Sunday, March 16, 2008

武藤氏はダメだ!(植草氏の見解)

スリーネーションズリサーチ株式会社の植草一秀氏による、日銀総裁人事についての補論(2008年3月7日)。

『政府は3月19日に任期満了となる日銀総裁、副総裁の後任候補者を国会に提示した。総裁候補には武藤敏郎現日銀副総裁、副総裁候補に白川方明京大教授、伊藤隆敏東大教授が示された。  

今回の人事での焦点は財務省事務次官経験者である武藤敏郎氏の総裁昇格が国会で同意されるかどうかである。
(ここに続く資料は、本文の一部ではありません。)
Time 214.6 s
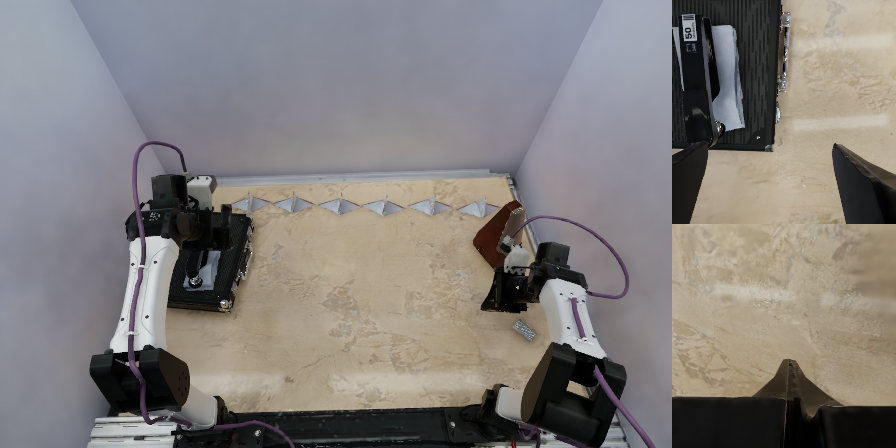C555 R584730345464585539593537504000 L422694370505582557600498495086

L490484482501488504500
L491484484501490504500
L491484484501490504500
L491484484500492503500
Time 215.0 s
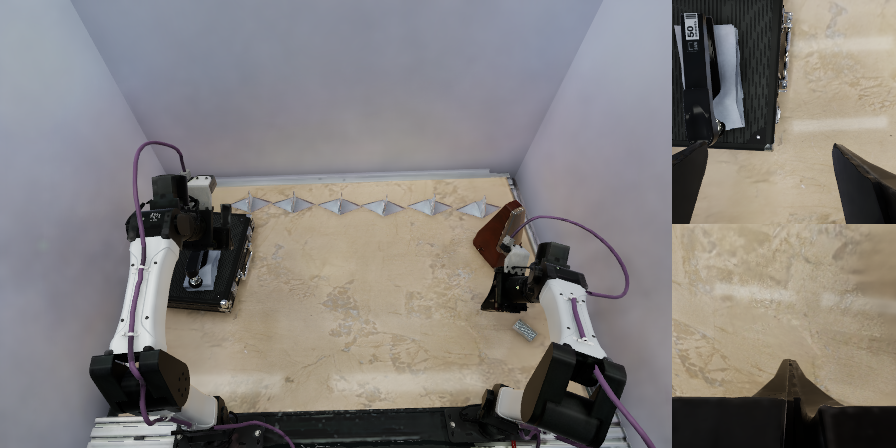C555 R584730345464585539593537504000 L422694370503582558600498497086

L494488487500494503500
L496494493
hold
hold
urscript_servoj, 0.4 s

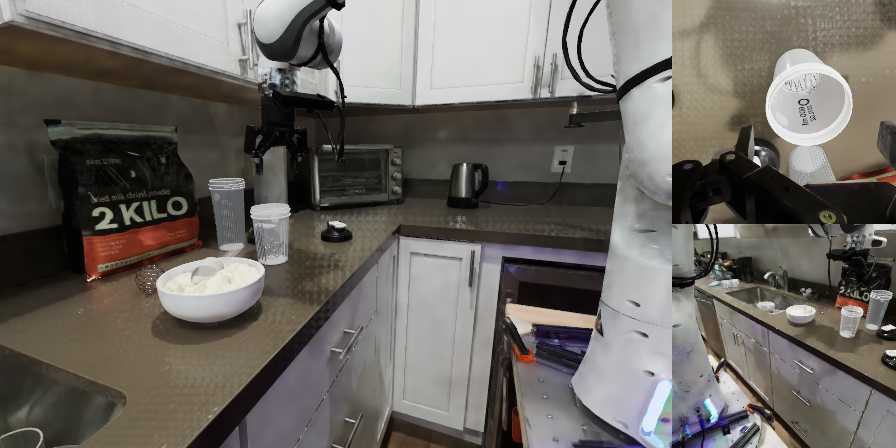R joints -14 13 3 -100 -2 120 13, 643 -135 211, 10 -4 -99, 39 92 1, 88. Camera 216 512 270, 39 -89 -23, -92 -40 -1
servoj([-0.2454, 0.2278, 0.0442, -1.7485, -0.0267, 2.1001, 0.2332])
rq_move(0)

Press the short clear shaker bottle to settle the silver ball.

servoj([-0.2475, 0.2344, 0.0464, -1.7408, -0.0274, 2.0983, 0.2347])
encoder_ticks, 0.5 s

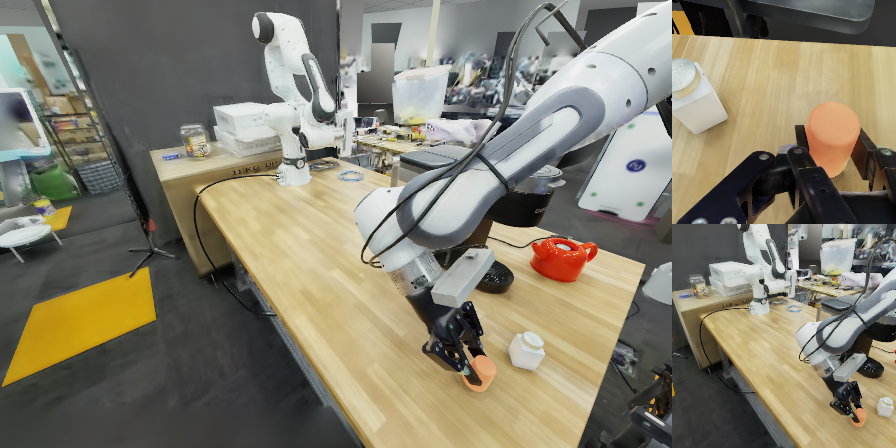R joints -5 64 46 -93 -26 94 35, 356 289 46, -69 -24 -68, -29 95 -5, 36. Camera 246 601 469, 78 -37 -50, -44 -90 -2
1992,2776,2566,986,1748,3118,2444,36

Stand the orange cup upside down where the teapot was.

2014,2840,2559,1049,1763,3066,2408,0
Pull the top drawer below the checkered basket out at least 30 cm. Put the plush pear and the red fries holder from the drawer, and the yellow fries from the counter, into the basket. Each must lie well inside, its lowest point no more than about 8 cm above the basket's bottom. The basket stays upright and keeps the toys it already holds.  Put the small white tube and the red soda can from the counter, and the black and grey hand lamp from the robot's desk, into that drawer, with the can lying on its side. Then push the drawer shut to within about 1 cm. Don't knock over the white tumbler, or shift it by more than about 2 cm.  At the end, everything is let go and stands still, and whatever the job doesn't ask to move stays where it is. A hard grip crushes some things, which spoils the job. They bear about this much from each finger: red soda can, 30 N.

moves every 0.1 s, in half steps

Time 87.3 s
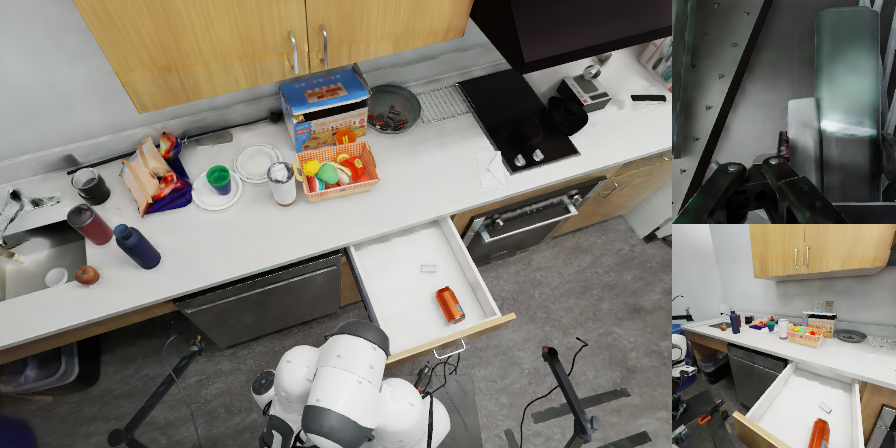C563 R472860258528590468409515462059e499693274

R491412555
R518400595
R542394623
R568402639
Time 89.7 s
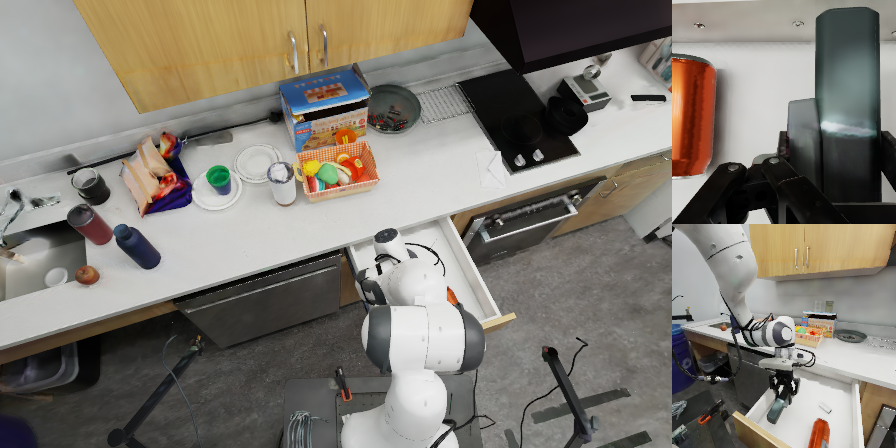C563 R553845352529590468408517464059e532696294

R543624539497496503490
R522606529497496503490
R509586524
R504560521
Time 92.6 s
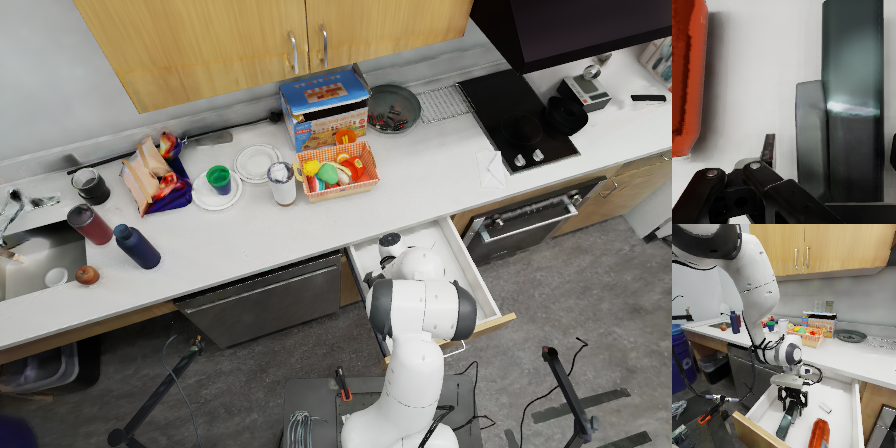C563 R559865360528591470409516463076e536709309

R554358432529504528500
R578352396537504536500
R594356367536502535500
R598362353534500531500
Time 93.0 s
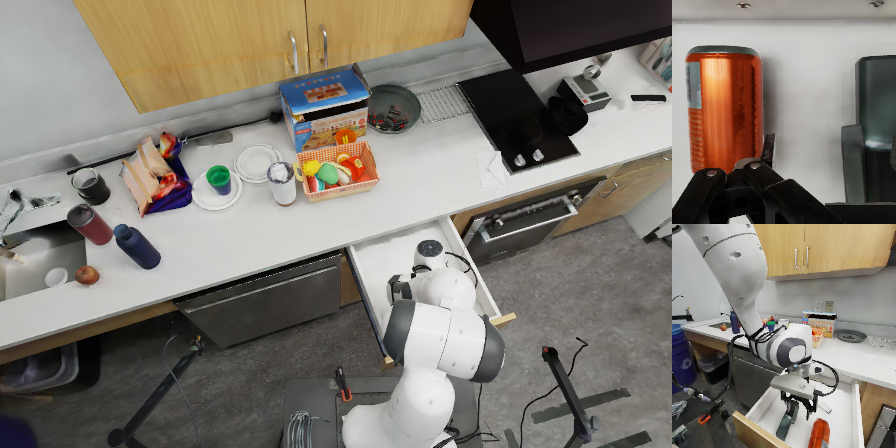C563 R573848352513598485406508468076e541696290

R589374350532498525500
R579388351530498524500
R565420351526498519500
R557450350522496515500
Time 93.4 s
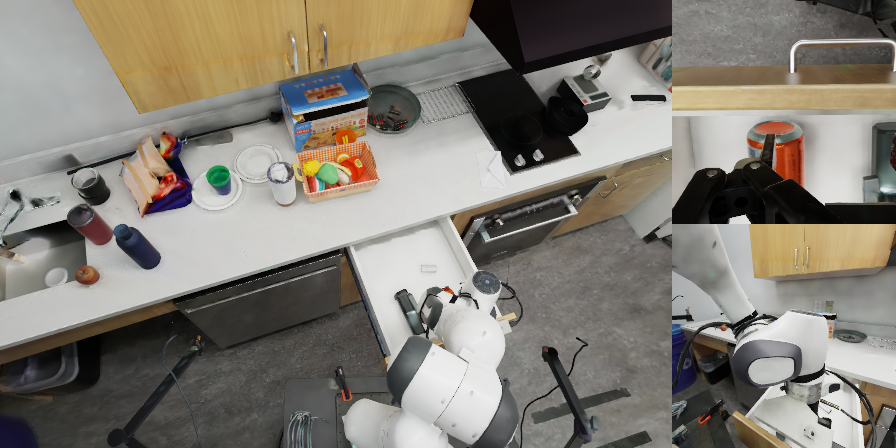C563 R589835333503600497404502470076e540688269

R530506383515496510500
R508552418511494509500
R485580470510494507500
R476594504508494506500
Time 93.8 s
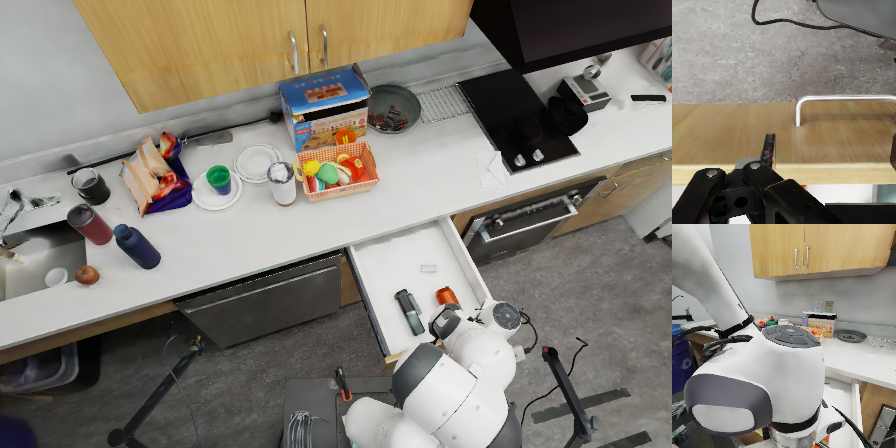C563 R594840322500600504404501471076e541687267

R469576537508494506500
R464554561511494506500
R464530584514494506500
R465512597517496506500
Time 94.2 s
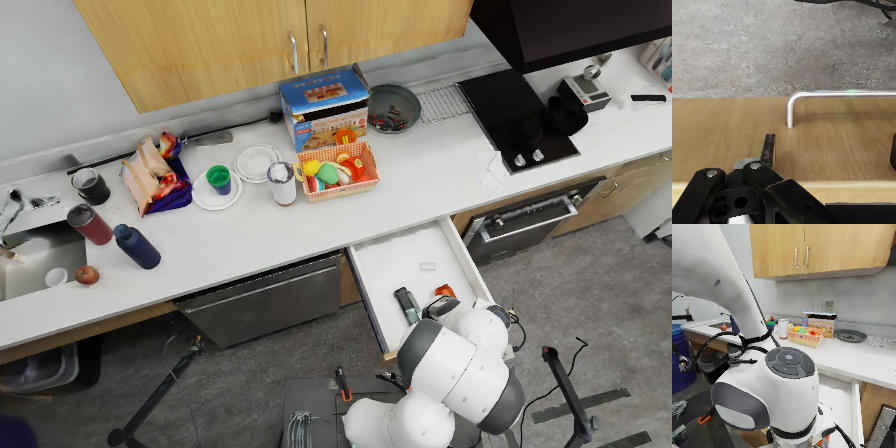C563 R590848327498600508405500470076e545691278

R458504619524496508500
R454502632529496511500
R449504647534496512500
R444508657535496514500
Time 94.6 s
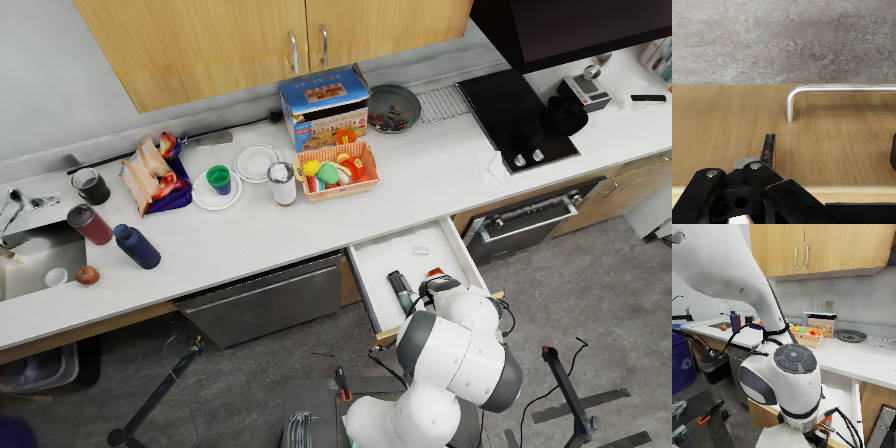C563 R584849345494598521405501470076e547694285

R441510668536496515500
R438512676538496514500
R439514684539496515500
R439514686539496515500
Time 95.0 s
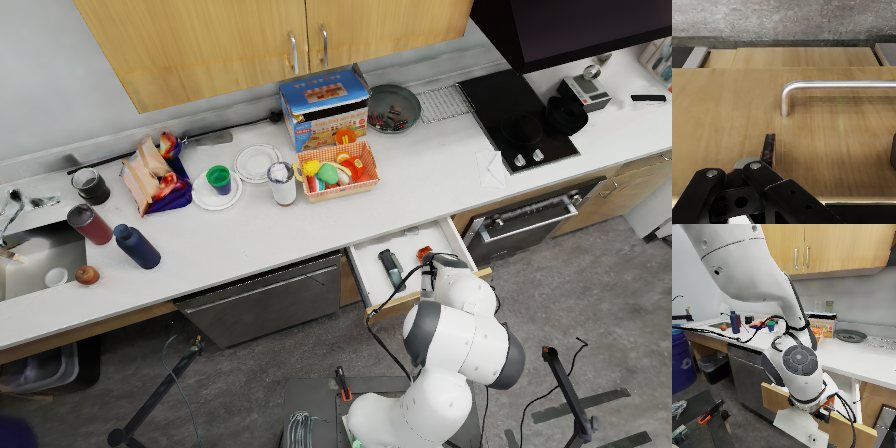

政府、財務省はあらゆる手段を用いて武藤氏の総裁昇格実現に向けて行動している。また、大多数のマスメディアが財務省の世論誘導活動に協力している。

 …中長期の視点から武藤氏の総裁昇格に不同意するべきである。

第一は日本銀行の財政当局からの独立性を重視すべきことだ。日本は第2次大戦に際して巨額の戦費を日銀による国債引受けで調達し、戦後に悲惨なインフレを招来した。政府債務は帳消しとなり、預金者は甚大な損失を蒙った。  

戦後の主要国では中央銀行の財政当局からの独立性が最重要視された。しかし、日本では日本銀行を政府の支配下に位置付ける旧日本銀行法が残存し、1998年に改正法が施行されたものの、独立性の規定には強い曖昧さが残されている。

日本政府の債務残高は主要国と比較しても突出して巨額であり、財政当局にインフレ誘発による政府の実質債務残高解消の強い誘因が存在している蓋然性が極めて高い。  

ドイツ、米国、欧州中央銀行などで財政部門幹部を経験した人材が中央銀行総裁に就任している例が存在しているが、日本とは事情がまったく異なる点に留意しなければならない。これらの国では法律、慣例、政策決定メカニズム等のなかで中央銀行の独立性が完全に確保されている。そのため、財政部門の幹部を経験した者が中央銀行総裁に就任しても中央銀行の独立性が脅かされるリスクが存在しない。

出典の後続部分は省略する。